Aaron Carroll comenta que a relação entre maconha e acidentes automobilísticos se deve, potencialmente, a um erro de observação. Um motorista bêbado pode ser identificado como debilitado de maneira mensurável, a partir do momento em que o nível de álcool no sangue está acima de uma determinada medida. Isso pode ser provado por meio de ensaios clínicos randomizados.
Já os testes utilizados para medir a presença de THC (princípio ativo da maconha) não medem o nível de debilitação. Eles medem se houve uso recente da droga. Assim, quando ocorre a legalização e mais indivíduos se tornam usuários, maior é o número de indivíduos que registram uso recente, ainda que não estejam debilitados. Logo, é natural que mais pessoas envolvidas em acidentes de carro tenham resultado positivo em um teste, mesmo que ninguém esteja dirigindo sob o efeito da maconha.
Benjamin Hansen também usou a abordagem de controle sintético na análise da questão e concluiu que as taxas de fatalidade relacionadas à cannabis não aumentaram após a legalização mais do que seria esperado segundo as tendências e o que se deu em outros estados.
E sobre esquizofrenia?
Gladwell, em seu artigo polêmico, afirma que uma das “conclusões inequívocas” do relatório da Academia Nacional de Medicina é que “o uso de cannabis provavelmente aumenta o risco de desenvolvimento de esquizofrenia e outras psicoses; quanto maior o uso, maior o risco”, em uma citação direta do documento.
No entanto, Ziva Cooper, uma das autoras do relatório e diretora de pesquisa na UCLA, declarou que houve má interpretação por parte de quem entendeu que os pesquisadores concluíram que a maconha causa esquizofrenia. “Isso foi declarado como uma associação, não uma causalidade”, segundo Cooper. “Nós ainda não temos evidência para indicar a direção dessa associação”, ela continua.
Nós, como comitê, também concluímos que uma história de uso de cannabis está associada a melhores resultados cognitivos em pessoas diagnosticadas com transtornos psicóticos.
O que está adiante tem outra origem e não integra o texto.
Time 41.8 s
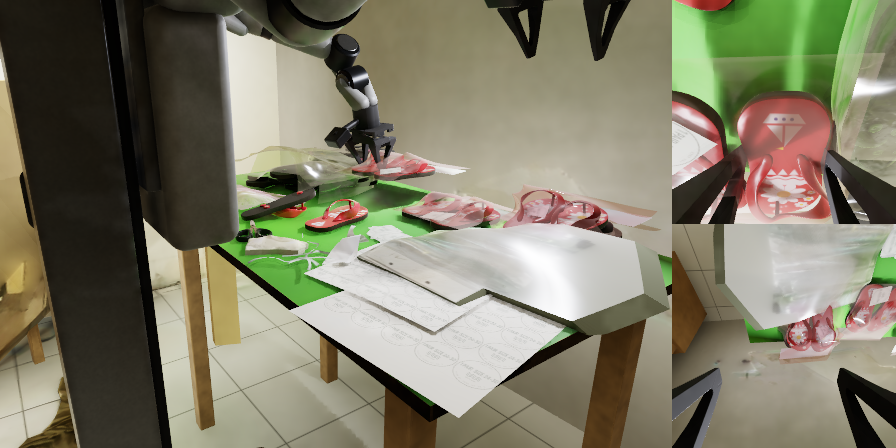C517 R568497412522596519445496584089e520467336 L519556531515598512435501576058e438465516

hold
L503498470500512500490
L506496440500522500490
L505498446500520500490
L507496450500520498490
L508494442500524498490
A omissão flagrante dessa conclusão exemplifica a natureza unilateral de alguns artigos. No entanto, a forte associação entre o uso de cannabis e a esquizofrenia significa que as pessoas com predisposição a fatores de risco para a esquizofrenia devem certamente se abster de usar cannabis. (Ziva Cooper)
Para quem ficou interessado na discussão sobre os efeitos da maconha, vale conferir os links apontados neste artigo. Já para quem trabalha com dados e busca um rigor científico em seus projetos, o caso mostra como devemos ter cuidado ao estabelecer relações de causalidade. Ao analisar um problema de negócio, é possível que variáveis meramente associadas aparentem uma relação causal. Para escapar dessa armadilha, vale sempre ter em mente os pré-requisitos de causalidade – e uma desconfiança sobre o senso comum.